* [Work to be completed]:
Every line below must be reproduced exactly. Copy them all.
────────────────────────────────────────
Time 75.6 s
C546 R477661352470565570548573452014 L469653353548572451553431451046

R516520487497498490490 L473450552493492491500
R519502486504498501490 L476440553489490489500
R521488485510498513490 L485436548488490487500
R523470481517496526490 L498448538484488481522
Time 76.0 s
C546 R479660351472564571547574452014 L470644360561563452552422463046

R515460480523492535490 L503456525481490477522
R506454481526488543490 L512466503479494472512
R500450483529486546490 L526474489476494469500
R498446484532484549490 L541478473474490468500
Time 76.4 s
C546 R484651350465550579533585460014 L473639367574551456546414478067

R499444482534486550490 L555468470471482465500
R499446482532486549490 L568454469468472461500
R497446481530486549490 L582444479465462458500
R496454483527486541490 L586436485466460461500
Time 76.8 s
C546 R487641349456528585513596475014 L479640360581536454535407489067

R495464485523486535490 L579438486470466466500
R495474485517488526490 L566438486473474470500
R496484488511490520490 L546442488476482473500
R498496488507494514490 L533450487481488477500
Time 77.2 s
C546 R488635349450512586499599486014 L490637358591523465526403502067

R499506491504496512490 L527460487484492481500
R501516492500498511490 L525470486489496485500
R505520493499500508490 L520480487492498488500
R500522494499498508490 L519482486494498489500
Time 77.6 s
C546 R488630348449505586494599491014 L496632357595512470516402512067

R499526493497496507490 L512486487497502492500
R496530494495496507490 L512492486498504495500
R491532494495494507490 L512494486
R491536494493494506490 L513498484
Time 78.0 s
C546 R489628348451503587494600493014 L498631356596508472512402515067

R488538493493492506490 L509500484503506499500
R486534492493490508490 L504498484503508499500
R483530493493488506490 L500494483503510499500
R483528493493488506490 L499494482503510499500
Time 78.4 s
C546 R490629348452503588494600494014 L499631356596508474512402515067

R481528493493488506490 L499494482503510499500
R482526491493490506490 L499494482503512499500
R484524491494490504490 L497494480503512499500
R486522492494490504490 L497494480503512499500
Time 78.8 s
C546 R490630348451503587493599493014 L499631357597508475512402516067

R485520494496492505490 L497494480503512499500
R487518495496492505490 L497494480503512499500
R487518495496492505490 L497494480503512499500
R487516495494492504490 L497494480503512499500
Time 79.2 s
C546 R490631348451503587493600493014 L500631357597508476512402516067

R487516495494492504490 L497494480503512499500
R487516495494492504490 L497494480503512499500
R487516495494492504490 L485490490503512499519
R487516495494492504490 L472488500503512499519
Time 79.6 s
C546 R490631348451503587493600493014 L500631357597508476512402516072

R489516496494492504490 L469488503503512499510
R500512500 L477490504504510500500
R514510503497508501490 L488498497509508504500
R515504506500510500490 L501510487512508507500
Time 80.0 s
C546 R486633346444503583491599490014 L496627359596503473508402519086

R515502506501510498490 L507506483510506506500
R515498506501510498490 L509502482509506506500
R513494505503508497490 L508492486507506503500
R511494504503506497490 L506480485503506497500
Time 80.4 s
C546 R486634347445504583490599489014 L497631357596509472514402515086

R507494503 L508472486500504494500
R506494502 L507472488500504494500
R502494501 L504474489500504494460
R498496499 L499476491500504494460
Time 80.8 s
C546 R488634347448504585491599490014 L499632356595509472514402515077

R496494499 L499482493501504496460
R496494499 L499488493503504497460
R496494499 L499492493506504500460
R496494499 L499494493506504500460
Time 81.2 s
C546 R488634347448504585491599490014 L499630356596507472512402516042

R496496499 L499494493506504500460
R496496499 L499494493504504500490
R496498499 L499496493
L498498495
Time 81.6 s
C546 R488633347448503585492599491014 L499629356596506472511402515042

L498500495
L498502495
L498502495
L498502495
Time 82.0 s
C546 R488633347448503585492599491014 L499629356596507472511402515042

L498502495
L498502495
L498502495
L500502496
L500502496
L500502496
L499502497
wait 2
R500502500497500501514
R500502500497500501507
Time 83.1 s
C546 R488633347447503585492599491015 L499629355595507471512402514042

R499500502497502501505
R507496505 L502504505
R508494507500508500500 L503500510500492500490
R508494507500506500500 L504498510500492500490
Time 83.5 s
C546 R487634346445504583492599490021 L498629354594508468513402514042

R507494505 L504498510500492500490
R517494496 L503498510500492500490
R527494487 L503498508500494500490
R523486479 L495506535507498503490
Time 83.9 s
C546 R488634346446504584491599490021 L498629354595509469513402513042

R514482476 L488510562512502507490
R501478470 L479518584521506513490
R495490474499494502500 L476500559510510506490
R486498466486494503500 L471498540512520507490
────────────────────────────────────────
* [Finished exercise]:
Time 75.6 s
C546 R477661352470565570548573452014 L469653353548572451553431451046

R516520487497498490490 L473450552493492491500
R519502486504498501490 L476440553489490489500
R521488485510498513490 L485436548488490487500
R523470481517496526490 L498448538484488481522
Time 76.0 s
C546 R479660351472564571547574452014 L470644360561563452552422463046

R515460480523492535490 L503456525481490477522
R506454481526488543490 L512466503479494472512
R500450483529486546490 L526474489476494469500
R498446484532484549490 L541478473474490468500
Time 76.4 s
C546 R484651350465550579533585460014 L473639367574551456546414478067

R499444482534486550490 L555468470471482465500
R499446482532486549490 L568454469468472461500
R497446481530486549490 L582444479465462458500
R496454483527486541490 L586436485466460461500
Time 76.8 s
C546 R487641349456528585513596475014 L479640360581536454535407489067

R495464485523486535490 L579438486470466466500
R495474485517488526490 L566438486473474470500
R496484488511490520490 L546442488476482473500
R498496488507494514490 L533450487481488477500
Time 77.2 s
C546 R488635349450512586499599486014 L490637358591523465526403502067

R499506491504496512490 L527460487484492481500
R501516492500498511490 L525470486489496485500
R505520493499500508490 L520480487492498488500
R500522494499498508490 L519482486494498489500
Time 77.6 s
C546 R488630348449505586494599491014 L496632357595512470516402512067

R499526493497496507490 L512486487497502492500
R496530494495496507490 L512492486498504495500
R491532494495494507490 L512494486
R491536494493494506490 L513498484
Time 78.0 s
C546 R489628348451503587494600493014 L498631356596508472512402515067

R488538493493492506490 L509500484503506499500
R486534492493490508490 L504498484503508499500
R483530493493488506490 L500494483503510499500
R483528493493488506490 L499494482503510499500
Time 78.4 s
C546 R490629348452503588494600494014 L499631356596508474512402515067

R481528493493488506490 L499494482503510499500
R482526491493490506490 L499494482503512499500
R484524491494490504490 L497494480503512499500
R486522492494490504490 L497494480503512499500
Time 78.8 s
C546 R490630348451503587493599493014 L499631357597508475512402516067

R485520494496492505490 L497494480503512499500
R487518495496492505490 L497494480503512499500
R487518495496492505490 L497494480503512499500
R487516495494492504490 L497494480503512499500
Time 79.2 s
C546 R490631348451503587493600493014 L500631357597508476512402516067

R487516495494492504490 L497494480503512499500
R487516495494492504490 L497494480503512499500
R487516495494492504490 L485490490503512499519
R487516495494492504490 L472488500503512499519
Time 79.6 s
C546 R490631348451503587493600493014 L500631357597508476512402516072

R489516496494492504490 L469488503503512499510
R500512500 L477490504504510500500
R514510503497508501490 L488498497509508504500
R515504506500510500490 L501510487512508507500
Time 80.0 s
C546 R486633346444503583491599490014 L496627359596503473508402519086

R515502506501510498490 L507506483510506506500
R515498506501510498490 L509502482509506506500
R513494505503508497490 L508492486507506503500
R511494504503506497490 L506480485503506497500
Time 80.4 s
C546 R486634347445504583490599489014 L497631357596509472514402515086

R507494503 L508472486500504494500
R506494502 L507472488500504494500
R502494501 L504474489500504494460
R498496499 L499476491500504494460
Time 80.8 s
C546 R488634347448504585491599490014 L499632356595509472514402515077

R496494499 L499482493501504496460
R496494499 L499488493503504497460
R496494499 L499492493506504500460
R496494499 L499494493506504500460
Time 81.2 s
C546 R488634347448504585491599490014 L499630356596507472512402516042

R496496499 L499494493506504500460
R496496499 L499494493504504500490
R496498499 L499496493
L498498495
Time 81.6 s
C546 R488633347448503585492599491014 L499629356596506472511402515042

L498500495
L498502495
L498502495
L498502495
Time 82.0 s
C546 R488633347448503585492599491014 L499629356596507472511402515042

L498502495
L498502495
L498502495
L500502496
L500502496
L500502496
L499502497
wait 2
R500502500497500501514
R500502500497500501507
Time 83.1 s
C546 R488633347447503585492599491015 L499629355595507471512402514042

R499500502497502501505
R507496505 L502504505
R508494507500508500500 L503500510500492500490
R508494507500506500500 L504498510500492500490
Time 83.5 s
C546 R487634346445504583492599490021 L498629354594508468513402514042

R507494505 L504498510500492500490
R517494496 L503498510500492500490
R527494487 L503498508500494500490
R523486479 L495506535507498503490
Time 83.9 s
C546 R488634346446504584491599490021 L498629354595509469513402513042

R514482476 L488510562512502507490
R501478470 L479518584521506513490
R495490474499494502500 L476500559510510506490
R486498466486494503500 L471498540512520507490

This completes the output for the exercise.